Browse through highlights of Mr. Kohn’s work below.
- Debunking the Case for National Standards (Jan. 14, 2010)
- The Truth About Homework (Sept. 6, 2006)
- The Folly of Merit Pay (Sept. 17, 2003)
- Standardized Testing and Its Victims (Sept. 27, 2000)
- Confusing Harder With Better (Sept. 15, 1999)
3. Almost everyone who cites these experiments assumes that it’s better to wait for two marshmallows—that is, to defer gratification. But is that always true? Mischel, for one, didn’t think so. “In a given situation,” he and his colleagues wrote, “postponing gratification may or may not be a wise or adaptive choice.” Sometimes a marshmallow in the hand is better than two in the bush. It’s true, for example, that if you spend too much of your money when you’re young, you may regret it when you’re old. But how much should you deprive yourself—and perhaps your children—in order to accumulate savings for retirement?
Moreover, while some tasks favor waiting, others favor taking what you can right now. In one experiment, published in the journal Social Psychological and Personality Science in 2012, researchers fiddled with the algorithm that determined how points were earned in a simulation game and then tracked the interaction between that change and the players’ personalities. “Impulsivity,” they concluded, “is not a purely maladaptive trait, but one whose consequences hinge on the structure of the decisionmaking environment.”
And here’s another twist: The inclination to wait depends on one’s experiences. “For a child accustomed to stolen possessions and broken promises, the only guaranteed treats are the ones you have already swallowed,” remarked a group of social scientists at the University of Rochester. In 2012, they conducted an experiment in which children were encouraged to wait for a new set of exciting art supplies rather than using the well-worn crayons and dinky little stickers that were already available. After a few minutes, the adult returned. Half the kids received the promised, far-superior materials. But the other half got only an apology: “I’m sorry, but I made a mistake. We don’t have any other art supplies after all.”
Then it was time for the marshmallow challenge.

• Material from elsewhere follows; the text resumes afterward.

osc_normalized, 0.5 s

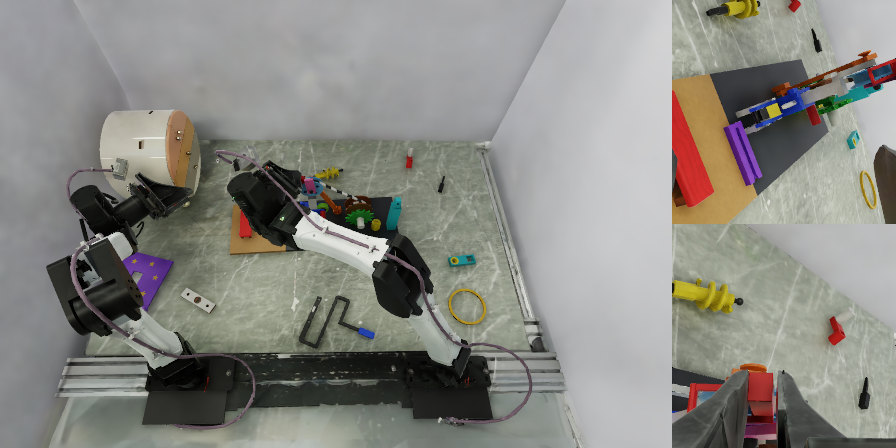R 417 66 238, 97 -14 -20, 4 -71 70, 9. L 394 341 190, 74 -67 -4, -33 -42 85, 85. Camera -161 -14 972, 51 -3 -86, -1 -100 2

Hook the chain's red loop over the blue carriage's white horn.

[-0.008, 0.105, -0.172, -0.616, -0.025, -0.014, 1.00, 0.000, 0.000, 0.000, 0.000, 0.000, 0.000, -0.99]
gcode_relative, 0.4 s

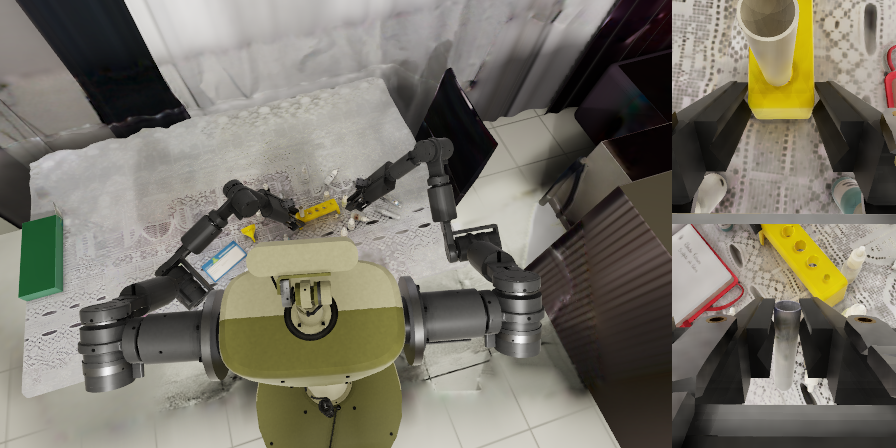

And how long did the children wait for two to appear before they gave up and ate the one sitting in front of them? Well, it depended on what had happened earlier. Those for whom the adult had proved unreliable (by failing to deliver the promised art supplies) waited only about three minutes. But those who had learned that good things do come to those who wait were willing to hold off, on average, for a remarkable 12 minutes.
Thus, the decision about whether to defer gratification may tell us what the child has already learned about whether waiting is likely to be worth it. If her experience is that it isn’t, then taking whatever is available at the moment is a perfectly reasonable choice. Notice that this finding also challenges the conclusion that the capacity to defer gratification produces various later-life benefits. Self-restraint can be seen as a result of earlier experiences, not an explanation for how well one fares later.
The Rochester study clarifies what may have been going on in Mischel’s original experiments, where there was no effort to learn about the children’s lives before they walked into his lab. But even on its own, Mischel’s work doesn’t support the case for willpower and self-denial that traditionalists have tried to make. Waiting for a bigger treat doesn’t always make sense. And even when it does, the question is, “What changes in the environment can facilitate that choice such that self-discipline becomes less important?”
Perhaps the broader message for educators is this: Focus less on “fixing the kids” and more on improving what and how they’re taught.